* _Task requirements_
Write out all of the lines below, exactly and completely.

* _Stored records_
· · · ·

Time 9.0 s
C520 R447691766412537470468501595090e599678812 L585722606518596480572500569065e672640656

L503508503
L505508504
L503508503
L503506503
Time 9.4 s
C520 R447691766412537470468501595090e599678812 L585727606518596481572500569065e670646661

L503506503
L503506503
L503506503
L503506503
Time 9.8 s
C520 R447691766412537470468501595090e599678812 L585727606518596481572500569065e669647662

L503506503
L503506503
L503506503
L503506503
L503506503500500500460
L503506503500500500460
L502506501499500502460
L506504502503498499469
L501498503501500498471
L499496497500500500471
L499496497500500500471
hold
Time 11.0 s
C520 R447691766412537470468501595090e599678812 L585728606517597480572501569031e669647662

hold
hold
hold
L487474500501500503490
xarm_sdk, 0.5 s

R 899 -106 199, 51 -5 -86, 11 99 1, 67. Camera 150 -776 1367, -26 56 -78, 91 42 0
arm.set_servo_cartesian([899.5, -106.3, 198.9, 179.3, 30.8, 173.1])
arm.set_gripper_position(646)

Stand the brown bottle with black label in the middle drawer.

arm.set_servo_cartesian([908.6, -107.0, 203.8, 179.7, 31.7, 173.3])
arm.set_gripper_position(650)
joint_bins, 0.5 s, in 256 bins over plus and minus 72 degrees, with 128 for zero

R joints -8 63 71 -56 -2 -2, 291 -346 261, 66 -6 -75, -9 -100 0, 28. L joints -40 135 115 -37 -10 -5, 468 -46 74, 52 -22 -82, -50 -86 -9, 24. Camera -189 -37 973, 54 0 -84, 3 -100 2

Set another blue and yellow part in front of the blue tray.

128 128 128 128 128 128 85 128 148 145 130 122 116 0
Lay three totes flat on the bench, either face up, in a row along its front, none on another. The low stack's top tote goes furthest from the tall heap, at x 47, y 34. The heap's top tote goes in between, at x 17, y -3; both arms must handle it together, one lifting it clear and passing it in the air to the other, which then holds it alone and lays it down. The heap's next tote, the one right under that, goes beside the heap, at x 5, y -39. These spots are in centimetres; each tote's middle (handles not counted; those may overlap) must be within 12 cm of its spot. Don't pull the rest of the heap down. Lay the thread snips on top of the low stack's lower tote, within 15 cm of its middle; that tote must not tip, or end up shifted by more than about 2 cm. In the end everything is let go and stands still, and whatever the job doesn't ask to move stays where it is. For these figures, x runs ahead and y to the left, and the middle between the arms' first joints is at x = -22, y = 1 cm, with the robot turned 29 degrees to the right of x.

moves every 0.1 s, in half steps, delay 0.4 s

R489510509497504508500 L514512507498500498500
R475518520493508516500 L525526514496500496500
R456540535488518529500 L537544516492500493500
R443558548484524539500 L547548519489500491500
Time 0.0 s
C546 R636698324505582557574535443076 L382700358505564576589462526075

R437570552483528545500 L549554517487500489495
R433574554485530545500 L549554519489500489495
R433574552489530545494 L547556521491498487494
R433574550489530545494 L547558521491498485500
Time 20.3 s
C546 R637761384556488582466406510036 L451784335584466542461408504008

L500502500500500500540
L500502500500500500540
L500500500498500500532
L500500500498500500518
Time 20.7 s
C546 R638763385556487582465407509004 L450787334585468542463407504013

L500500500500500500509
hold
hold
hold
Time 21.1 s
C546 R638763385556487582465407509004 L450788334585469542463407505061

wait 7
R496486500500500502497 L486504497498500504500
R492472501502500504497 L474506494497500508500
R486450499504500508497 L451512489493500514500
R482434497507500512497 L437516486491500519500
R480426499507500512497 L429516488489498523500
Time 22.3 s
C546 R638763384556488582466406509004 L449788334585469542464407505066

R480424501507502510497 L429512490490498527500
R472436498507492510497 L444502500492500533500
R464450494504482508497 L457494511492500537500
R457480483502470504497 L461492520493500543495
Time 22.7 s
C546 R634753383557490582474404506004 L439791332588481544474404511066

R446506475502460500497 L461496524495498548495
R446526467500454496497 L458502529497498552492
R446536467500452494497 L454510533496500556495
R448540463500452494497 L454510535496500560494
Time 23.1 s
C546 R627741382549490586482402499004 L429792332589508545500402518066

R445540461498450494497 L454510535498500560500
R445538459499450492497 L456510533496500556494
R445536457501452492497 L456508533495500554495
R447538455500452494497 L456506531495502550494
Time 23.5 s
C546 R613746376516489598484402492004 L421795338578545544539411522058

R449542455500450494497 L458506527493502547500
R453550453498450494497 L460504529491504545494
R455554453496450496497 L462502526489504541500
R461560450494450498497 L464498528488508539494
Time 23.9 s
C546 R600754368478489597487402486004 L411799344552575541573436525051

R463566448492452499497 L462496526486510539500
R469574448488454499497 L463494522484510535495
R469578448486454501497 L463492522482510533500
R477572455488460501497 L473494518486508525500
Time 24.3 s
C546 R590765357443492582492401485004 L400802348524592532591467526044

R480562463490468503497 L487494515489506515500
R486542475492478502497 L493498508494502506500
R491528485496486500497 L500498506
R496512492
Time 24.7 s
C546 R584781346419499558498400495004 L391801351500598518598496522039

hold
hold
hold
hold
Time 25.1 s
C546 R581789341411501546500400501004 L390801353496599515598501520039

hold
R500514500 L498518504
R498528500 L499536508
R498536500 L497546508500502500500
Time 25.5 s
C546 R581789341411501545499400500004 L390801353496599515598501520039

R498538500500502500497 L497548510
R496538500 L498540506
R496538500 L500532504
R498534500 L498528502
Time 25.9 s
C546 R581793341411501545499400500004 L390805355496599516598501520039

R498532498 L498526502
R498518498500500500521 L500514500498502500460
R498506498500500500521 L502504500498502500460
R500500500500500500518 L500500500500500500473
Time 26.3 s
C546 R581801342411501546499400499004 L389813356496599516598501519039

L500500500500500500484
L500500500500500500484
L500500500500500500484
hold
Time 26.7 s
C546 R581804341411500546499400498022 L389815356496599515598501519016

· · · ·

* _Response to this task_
Time 9.0 s
C520 R447691766412537470468501595090e599678812 L585722606518596480572500569065e672640656

L503508503
L505508504
L503508503
L503506503
Time 9.4 s
C520 R447691766412537470468501595090e599678812 L585727606518596481572500569065e670646661

L503506503
L503506503
L503506503
L503506503
Time 9.8 s
C520 R447691766412537470468501595090e599678812 L585727606518596481572500569065e669647662

L503506503
L503506503
L503506503
L503506503
L503506503500500500460
L503506503500500500460
L502506501499500502460
L506504502503498499469
L501498503501500498471
L499496497500500500471
L499496497500500500471
hold
Time 11.0 s
C520 R447691766412537470468501595090e599678812 L585728606517597480572501569031e669647662

hold
hold
hold
L487474500501500503490
xarm_sdk, 0.5 s

R 899 -106 199, 51 -5 -86, 11 99 1, 67. Camera 150 -776 1367, -26 56 -78, 91 42 0
arm.set_servo_cartesian([899.5, -106.3, 198.9, 179.3, 30.8, 173.1])
arm.set_gripper_position(646)

Stand the brown bottle with black label in the middle drawer.

arm.set_servo_cartesian([908.6, -107.0, 203.8, 179.7, 31.7, 173.3])
arm.set_gripper_position(650)
joint_bins, 0.5 s, in 256 bins over plus and minus 72 degrees, with 128 for zero

R joints -8 63 71 -56 -2 -2, 291 -346 261, 66 -6 -75, -9 -100 0, 28. L joints -40 135 115 -37 -10 -5, 468 -46 74, 52 -22 -82, -50 -86 -9, 24. Camera -189 -37 973, 54 0 -84, 3 -100 2

Set another blue and yellow part in front of the blue tray.

128 128 128 128 128 128 85 128 148 145 130 122 116 0
Lay three totes flat on the bench, either face up, in a row along its front, none on another. The low stack's top tote goes furthest from the tall heap, at x 47, y 34. The heap's top tote goes in between, at x 17, y -3; both arms must handle it together, one lifting it clear and passing it in the air to the other, which then holds it alone and lays it down. The heap's next tote, the one right under that, goes beside the heap, at x 5, y -39. These spots are in centimetres; each tote's middle (handles not counted; those may overlap) must be within 12 cm of its spot. Don't pull the rest of the heap down. Lay the thread snips on top of the low stack's lower tote, within 15 cm of its middle; that tote must not tip, or end up shifted by more than about 2 cm. In the end everything is let go and stands still, and whatever the job doesn't ask to move stays where it is. For these figures, x runs ahead and y to the left, and the middle between the arms' first joints is at x = -22, y = 1 cm, with the robot turned 29 degrees to the right of x.

moves every 0.1 s, in half steps, delay 0.4 s

R489510509497504508500 L514512507498500498500
R475518520493508516500 L525526514496500496500
R456540535488518529500 L537544516492500493500
R443558548484524539500 L547548519489500491500
Time 0.0 s
C546 R636698324505582557574535443076 L382700358505564576589462526075

R437570552483528545500 L549554517487500489495
R433574554485530545500 L549554519489500489495
R433574552489530545494 L547556521491498487494
R433574550489530545494 L547558521491498485500
Time 20.3 s
C546 R637761384556488582466406510036 L451784335584466542461408504008

L500502500500500500540
L500502500500500500540
L500500500498500500532
L500500500498500500518
Time 20.7 s
C546 R638763385556487582465407509004 L450787334585468542463407504013

L500500500500500500509
hold
hold
hold
Time 21.1 s
C546 R638763385556487582465407509004 L450788334585469542463407505061

wait 7
R496486500500500502497 L486504497498500504500
R492472501502500504497 L474506494497500508500
R486450499504500508497 L451512489493500514500
R482434497507500512497 L437516486491500519500
R480426499507500512497 L429516488489498523500
Time 22.3 s
C546 R638763384556488582466406509004 L449788334585469542464407505066

R480424501507502510497 L429512490490498527500
R472436498507492510497 L444502500492500533500
R464450494504482508497 L457494511492500537500
R457480483502470504497 L461492520493500543495
Time 22.7 s
C546 R634753383557490582474404506004 L439791332588481544474404511066

R446506475502460500497 L461496524495498548495
R446526467500454496497 L458502529497498552492
R446536467500452494497 L454510533496500556495
R448540463500452494497 L454510535496500560494
Time 23.1 s
C546 R627741382549490586482402499004 L429792332589508545500402518066

R445540461498450494497 L454510535498500560500
R445538459499450492497 L456510533496500556494
R445536457501452492497 L456508533495500554495
R447538455500452494497 L456506531495502550494
Time 23.5 s
C546 R613746376516489598484402492004 L421795338578545544539411522058

R449542455500450494497 L458506527493502547500
R453550453498450494497 L460504529491504545494
R455554453496450496497 L462502526489504541500
R461560450494450498497 L464498528488508539494
Time 23.9 s
C546 R600754368478489597487402486004 L411799344552575541573436525051

R463566448492452499497 L462496526486510539500
R469574448488454499497 L463494522484510535495
R469578448486454501497 L463492522482510533500
R477572455488460501497 L473494518486508525500
Time 24.3 s
C546 R590765357443492582492401485004 L400802348524592532591467526044

R480562463490468503497 L487494515489506515500
R486542475492478502497 L493498508494502506500
R491528485496486500497 L500498506
R496512492
Time 24.7 s
C546 R584781346419499558498400495004 L391801351500598518598496522039

hold
hold
hold
hold
Time 25.1 s
C546 R581789341411501546500400501004 L390801353496599515598501520039

hold
R500514500 L498518504
R498528500 L499536508
R498536500 L497546508500502500500
Time 25.5 s
C546 R581789341411501545499400500004 L390801353496599515598501520039

R498538500500502500497 L497548510
R496538500 L498540506
R496538500 L500532504
R498534500 L498528502
Time 25.9 s
C546 R581793341411501545499400500004 L390805355496599516598501520039

R498532498 L498526502
R498518498500500500521 L500514500498502500460
R498506498500500500521 L502504500498502500460
R500500500500500500518 L500500500500500500473
Time 26.3 s
C546 R581801342411501546499400499004 L389813356496599516598501519039

L500500500500500500484
L500500500500500500484
L500500500500500500484
hold
Time 26.7 s
C546 R581804341411500546499400498022 L389815356496599515598501519016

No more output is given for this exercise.